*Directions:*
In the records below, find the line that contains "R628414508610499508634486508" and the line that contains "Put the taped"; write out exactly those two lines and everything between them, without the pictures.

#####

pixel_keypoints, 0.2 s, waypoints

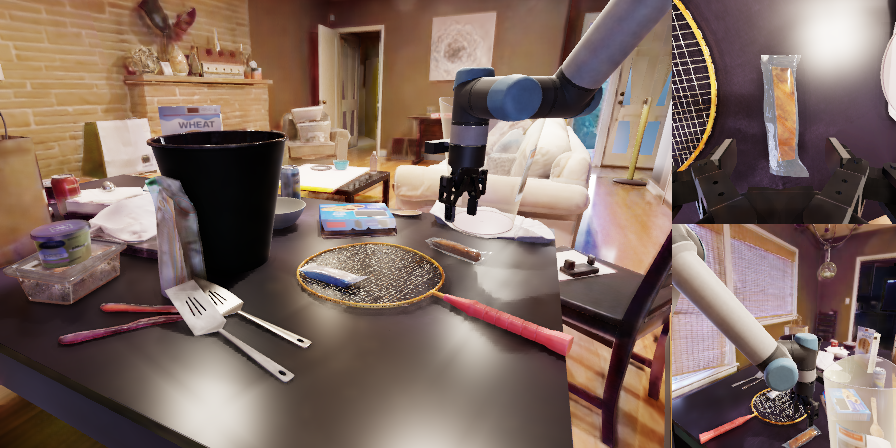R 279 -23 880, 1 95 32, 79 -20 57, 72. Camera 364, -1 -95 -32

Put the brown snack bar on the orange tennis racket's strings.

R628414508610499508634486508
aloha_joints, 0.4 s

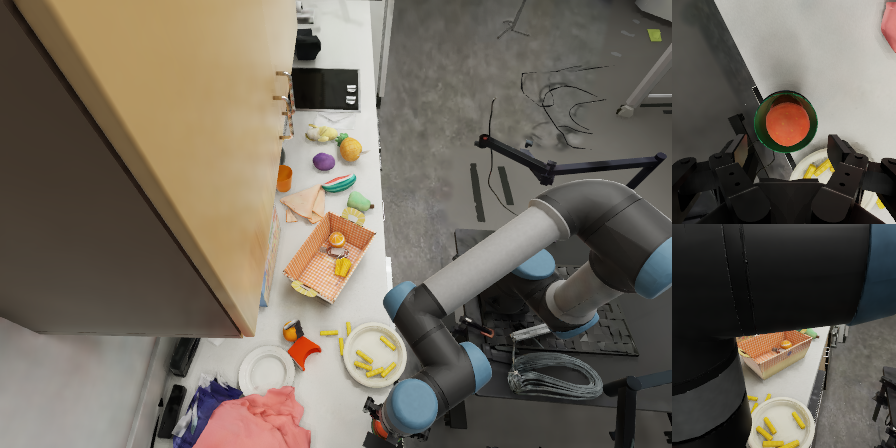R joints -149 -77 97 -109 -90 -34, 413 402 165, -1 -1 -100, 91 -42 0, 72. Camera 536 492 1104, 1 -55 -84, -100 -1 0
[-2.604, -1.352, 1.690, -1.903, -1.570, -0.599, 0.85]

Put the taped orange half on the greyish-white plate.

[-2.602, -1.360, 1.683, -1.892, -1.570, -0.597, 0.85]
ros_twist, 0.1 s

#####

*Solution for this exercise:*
R628414508610499508634486508
aloha_joints, 0.4 s

R joints -149 -77 97 -109 -90 -34, 413 402 165, -1 -1 -100, 91 -42 0, 72. Camera 536 492 1104, 1 -55 -84, -100 -1 0
[-2.604, -1.352, 1.690, -1.903, -1.570, -0.599, 0.85]

Put the taped orange half on the greyish-white plate.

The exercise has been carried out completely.